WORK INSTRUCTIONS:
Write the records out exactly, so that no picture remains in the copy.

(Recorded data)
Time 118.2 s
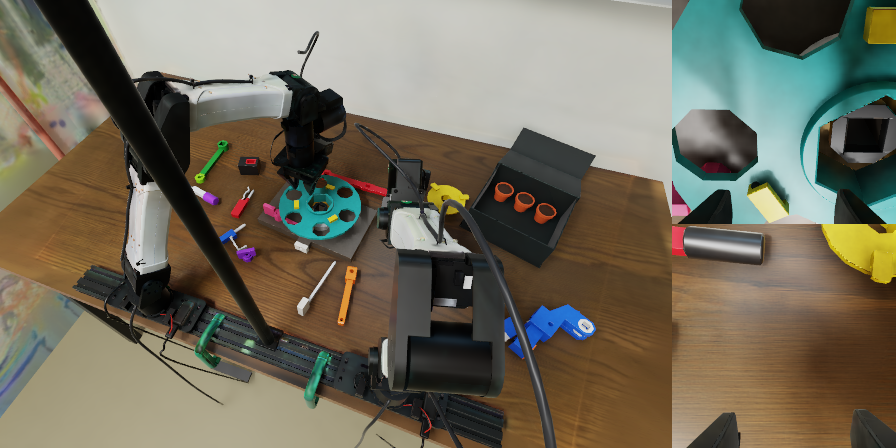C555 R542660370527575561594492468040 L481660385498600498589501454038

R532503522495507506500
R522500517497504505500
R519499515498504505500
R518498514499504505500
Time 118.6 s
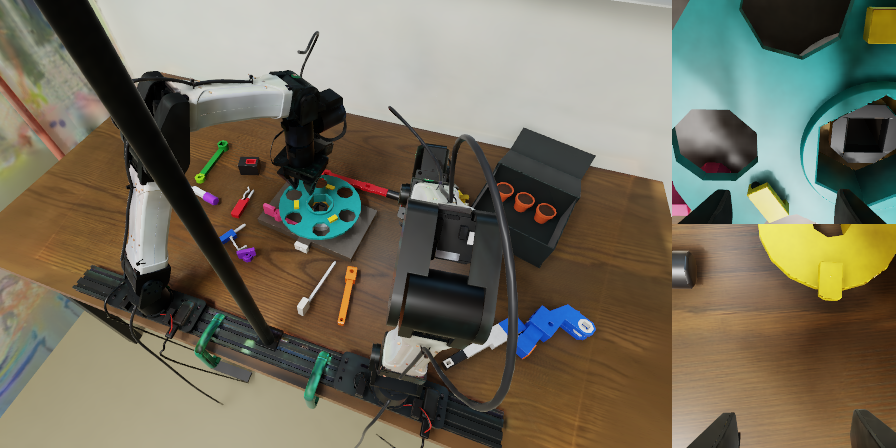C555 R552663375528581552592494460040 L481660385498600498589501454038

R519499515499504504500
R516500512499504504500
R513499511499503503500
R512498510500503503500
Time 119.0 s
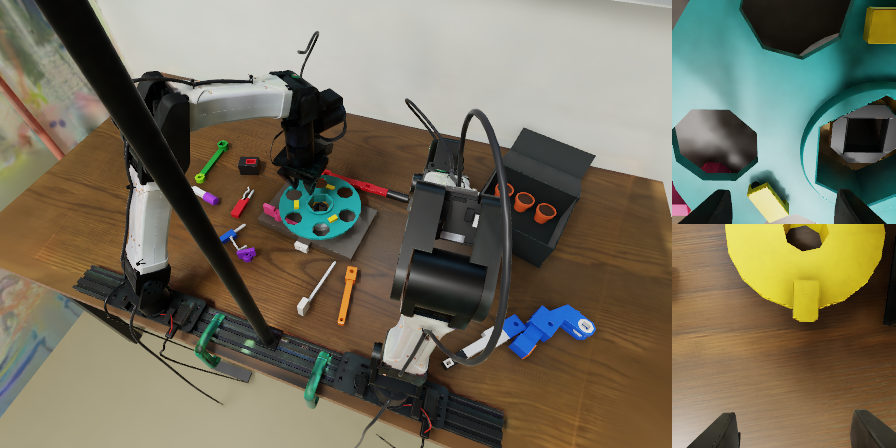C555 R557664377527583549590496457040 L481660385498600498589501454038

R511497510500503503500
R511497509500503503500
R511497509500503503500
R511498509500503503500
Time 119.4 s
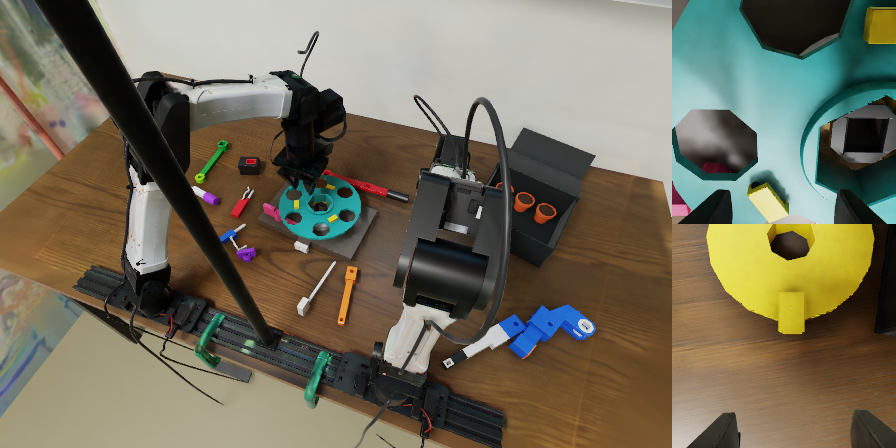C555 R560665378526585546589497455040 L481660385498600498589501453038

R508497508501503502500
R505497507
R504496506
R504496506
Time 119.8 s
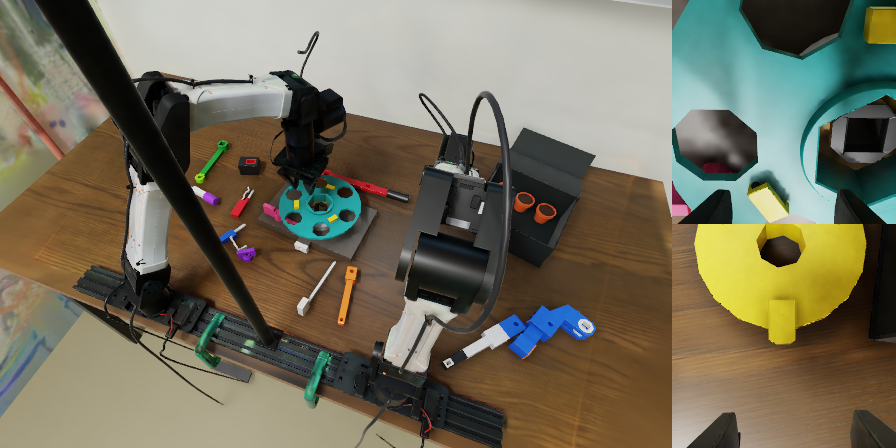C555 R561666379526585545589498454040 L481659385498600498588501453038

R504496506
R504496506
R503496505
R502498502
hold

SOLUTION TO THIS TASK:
Time 118.2 s
C555 R542660370527575561594492468040 L481660385498600498589501454038

R532503522495507506500
R522500517497504505500
R519499515498504505500
R518498514499504505500
Time 118.6 s
C555 R552663375528581552592494460040 L481660385498600498589501454038

R519499515499504504500
R516500512499504504500
R513499511499503503500
R512498510500503503500
Time 119.0 s
C555 R557664377527583549590496457040 L481660385498600498589501454038

R511497510500503503500
R511497509500503503500
R511497509500503503500
R511498509500503503500
Time 119.4 s
C555 R560665378526585546589497455040 L481660385498600498589501453038

R508497508501503502500
R505497507
R504496506
R504496506
Time 119.8 s
C555 R561666379526585545589498454040 L481659385498600498588501453038

R504496506
R504496506
R503496505
R502498502
hold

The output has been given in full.